Before: KEITH and BATCHELDER, Circuit Judges, and JOINER, Senior District Judge.* 

ORDER

Michael Meehan, a pro se Tennessee prisoner, appeals a district court order dismissing his civil rights complaint filed pursuant to 42 U.S.C. §§ 1983, 1985, and 1988. The case has been referred to a panel of the court pursuant to Rule 9(a), Rules of the Sixth Circuit. Upon examination, this panel unanimously agrees that oral argument is not needed. Fed. R. App. P. 34(a).

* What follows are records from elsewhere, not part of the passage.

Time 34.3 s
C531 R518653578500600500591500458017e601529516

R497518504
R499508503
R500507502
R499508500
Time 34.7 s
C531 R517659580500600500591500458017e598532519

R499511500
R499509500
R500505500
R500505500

Seeking monetary relief, Meehan sued his court appointed defense counsel, a prosecutor, police officers, and a state court judge for allegedly conspiring to induce him to plead guilty to unidentified criminal charges. He did not state in what capacity he sued the state officials. Meehan alleged that his attorney conspired with police by agreeing not to challenge a "clearly" unlawful arrest and that counsel knew Meehan was incompetent to enter a plea because he was under medication at the time the plea was entered.

The district court granted Meehan's motion to proceed in forma pauperis; however, it dismissed the complaint as frivolous pursuant to 28 U.S.C. § 1915(d). In his timely appeal, Meehan contends that the district court erred in dismissing his complaint because he was not challenging the length of his confinement; therefore, the complaint should not have been construed as a request for habeas relief. Meehan also argues that the district court failed to consider his allegations of intentional misconduct by his appointed counsel. He requests the appointment of counsel and oral argument.

A district court's dismissal of an in forma pauperis complaint as frivolous is reviewed for abuse of discretion. Gibson v. R.G. Smith Co., 915 F.2d 260, 261 (6th Cir. 1990). A district court can dismiss a complaint as frivolous pursuant to 28 U.S.C. § 1915(d) only when the plaintiff fails to present a claim with a rational or arguable basis in law or fact. Neitzke v. Williams, 490 U.S. 319, 325 (1989); Lawler v. Marshall, 898 F.2d 1196, 1198 (6th Cir. 1990).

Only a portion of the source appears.